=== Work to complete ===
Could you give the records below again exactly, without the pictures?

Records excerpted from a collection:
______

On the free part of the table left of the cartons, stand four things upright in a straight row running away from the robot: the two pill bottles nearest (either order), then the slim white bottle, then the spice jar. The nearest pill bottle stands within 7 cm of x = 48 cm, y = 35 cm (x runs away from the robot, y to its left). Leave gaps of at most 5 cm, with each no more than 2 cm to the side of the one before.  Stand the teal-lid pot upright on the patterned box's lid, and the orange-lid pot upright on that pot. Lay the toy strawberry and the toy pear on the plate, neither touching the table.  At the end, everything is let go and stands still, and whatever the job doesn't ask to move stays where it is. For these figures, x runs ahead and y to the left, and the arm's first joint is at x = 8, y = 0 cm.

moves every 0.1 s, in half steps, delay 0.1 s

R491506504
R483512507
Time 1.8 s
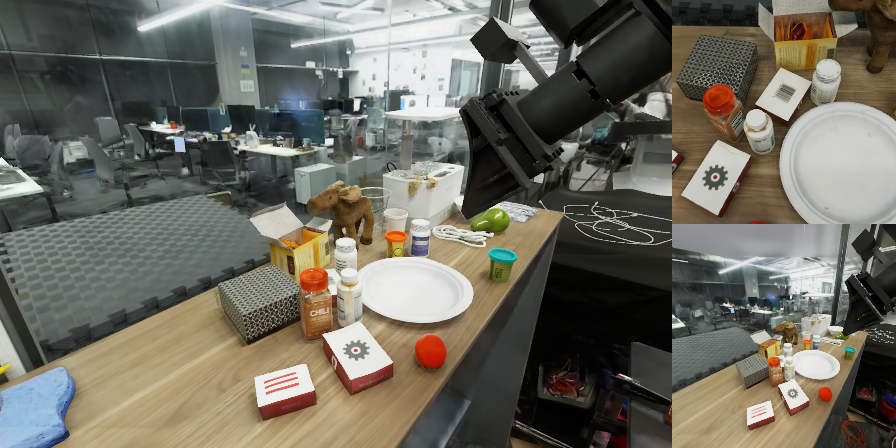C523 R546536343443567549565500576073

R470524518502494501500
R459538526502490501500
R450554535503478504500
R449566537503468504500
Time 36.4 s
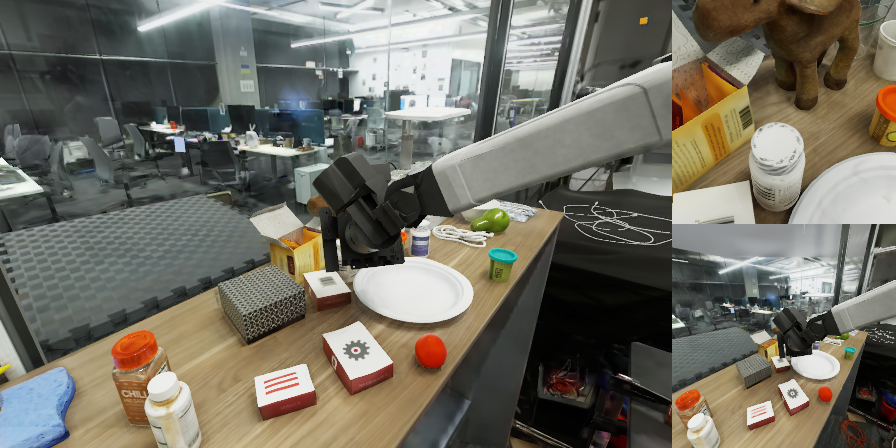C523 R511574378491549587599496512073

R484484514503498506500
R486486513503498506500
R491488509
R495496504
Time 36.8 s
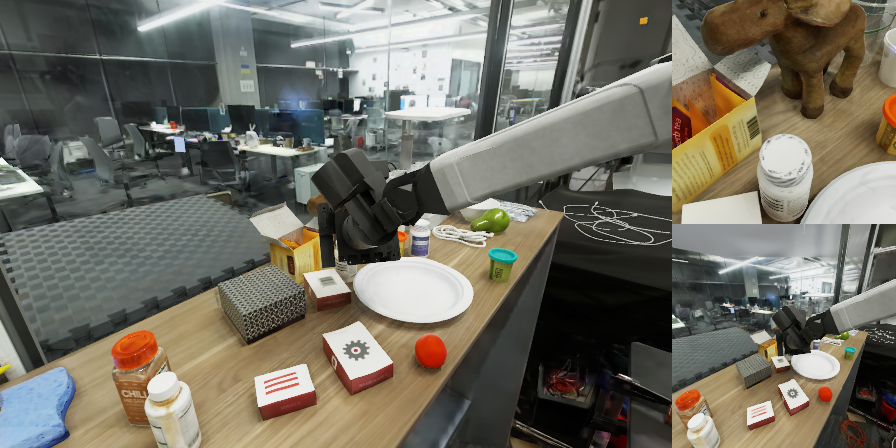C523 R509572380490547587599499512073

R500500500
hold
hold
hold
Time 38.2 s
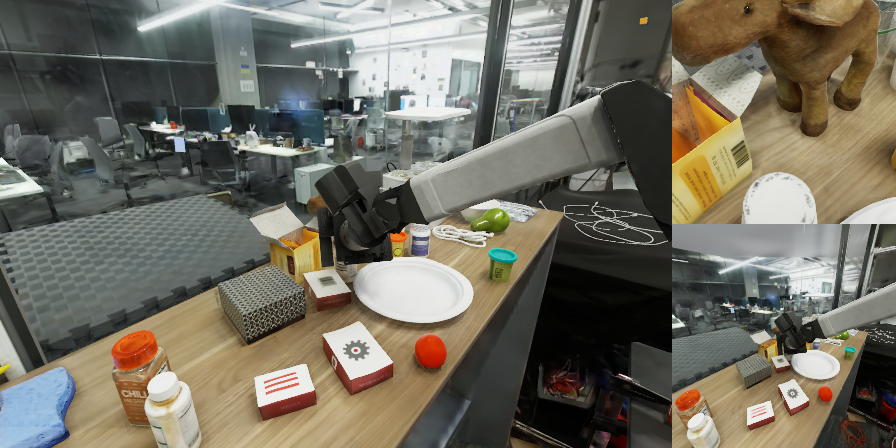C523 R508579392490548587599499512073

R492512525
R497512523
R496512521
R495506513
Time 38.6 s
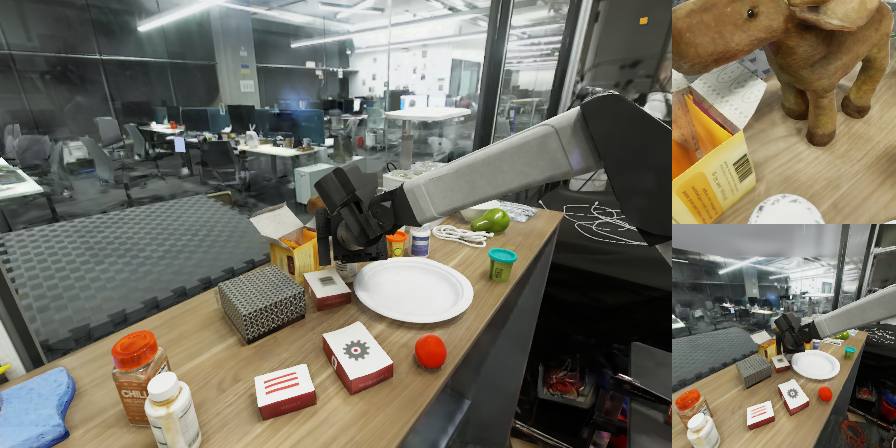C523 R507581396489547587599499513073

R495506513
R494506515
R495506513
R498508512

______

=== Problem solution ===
On the free part of the table left of the cartons, stand four things upright in a straight row running away from the robot: the two pill bottles nearest (either order), then the slim white bottle, then the spice jar. The nearest pill bottle stands within 7 cm of x = 48 cm, y = 35 cm (x runs away from the robot, y to its left). Leave gaps of at most 5 cm, with each no more than 2 cm to the side of the one before.  Stand the teal-lid pot upright on the patterned box's lid, and the orange-lid pot upright on that pot. Lay the toy strawberry and the toy pear on the plate, neither touching the table.  At the end, everything is let go and stands still, and whatever the job doesn't ask to move stays where it is. For these figures, x runs ahead and y to the left, and the arm's first joint is at x = 8, y = 0 cm.

moves every 0.1 s, in half steps, delay 0.1 s

R491506504
R483512507
Time 1.8 s
C523 R546536343443567549565500576073

R470524518502494501500
R459538526502490501500
R450554535503478504500
R449566537503468504500
Time 36.4 s
C523 R511574378491549587599496512073

R484484514503498506500
R486486513503498506500
R491488509
R495496504
Time 36.8 s
C523 R509572380490547587599499512073

R500500500
hold
hold
hold
Time 38.2 s
C523 R508579392490548587599499512073

R492512525
R497512523
R496512521
R495506513
Time 38.6 s
C523 R507581396489547587599499513073

R495506513
R494506515
R495506513
R498508512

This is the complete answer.